On the warm evening of Wednesday June 17th 2015, a 21 year old white male racist by the name of Dylann Roof shot dead 9 worshippers in the Emanuel African Methodist Episcopal Church in downtown Charleston, South Carolina. One of these nine God-fearing victims was the Pastor of that church and South Carolina state senator, the Honorable Reverend Clementa Carlos Pinckney. The 41 year old Pinckney leaves behind wife Jennifer Pinckney and their two daughters Eliana Yvette Pinckney and Malana Elise Pinckney.

Clementa Carlos Pinckney

Several days after the mass shooting, on Friday June 26th, the then President of the United States of America, Barack Obama, gave a eulogy at his funeral. The eulogy took place at the College of Charleston in the TD Arena, also in Charleston, South Carolina. The eulogy was just over half an hour and, from such a skilled and distinguished orator as Obama, it was expectedly moving but it was also uplifting, with many seeds of hope and solidarity spread throughout. The speech is well worth a look, if only to see the devotion on the faces of the congregation.

Obama begins the speech in a somewhat Islamic manner, with the phrase “Giving all praise and honor to God.” In Islam we have the common phrase “Al-ham-du-lil-lah”, which means “All praise and thanks be to Allah”. I knew from these opening words alone that this was to be a stirring speech.

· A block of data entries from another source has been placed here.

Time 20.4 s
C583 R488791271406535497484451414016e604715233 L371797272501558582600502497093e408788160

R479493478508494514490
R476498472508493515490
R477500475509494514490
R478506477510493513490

Anyways, below are some of my favourite quotes from the eulogy, as well as a video link to the entire eulogy itself:

  • Giving all praise and honor to God. – the opening words from President Obama
  • By making the moral choice to change, we express God’s grace. (Applause) We don’t earn grace. We’re all sinners. We don’t deserve it. (Applause) But God gives it to us anyway. (Applause) And we choose how to receive it. It’s our decision how to honor it.
  • Clem was often asked why he chose to be a pastor AND a public servant. But the person who asked probably didn’t know the history of the AME church. (Applause) As our brothers and sisters in the AME church know, we don’t make those distinctions. “Our calling,” Clem once said, “is not just within the walls of the congregation, but the life and community in which our congregation resides.” (Applause) He embodied the idea that our Christian faith demands deeds and not just words; that the “sweet hour of prayer” actually lasts the whole week long — (applause) — that to put our faith in action is more than individual salvation, it’s about our collective salvation; that to feed the hungry and clothe the naked and house the homeless is not just a call for isolated charity but the imperative of a just society.
  • Justice grows out of recognition of ourselves in each other…my liberty depends on you being free, too.
  • History can’t be a sword to justify injustice, or a shield against progress, but must be a manual for how to avoid repeating the mistakes of the past, how to break the cycle. A roadway toward a better world.
  • Reverend Pinckney once said, “Across the South, we have a deep appreciation of history. We haven’t always had a deep appreciation of each other’s history.”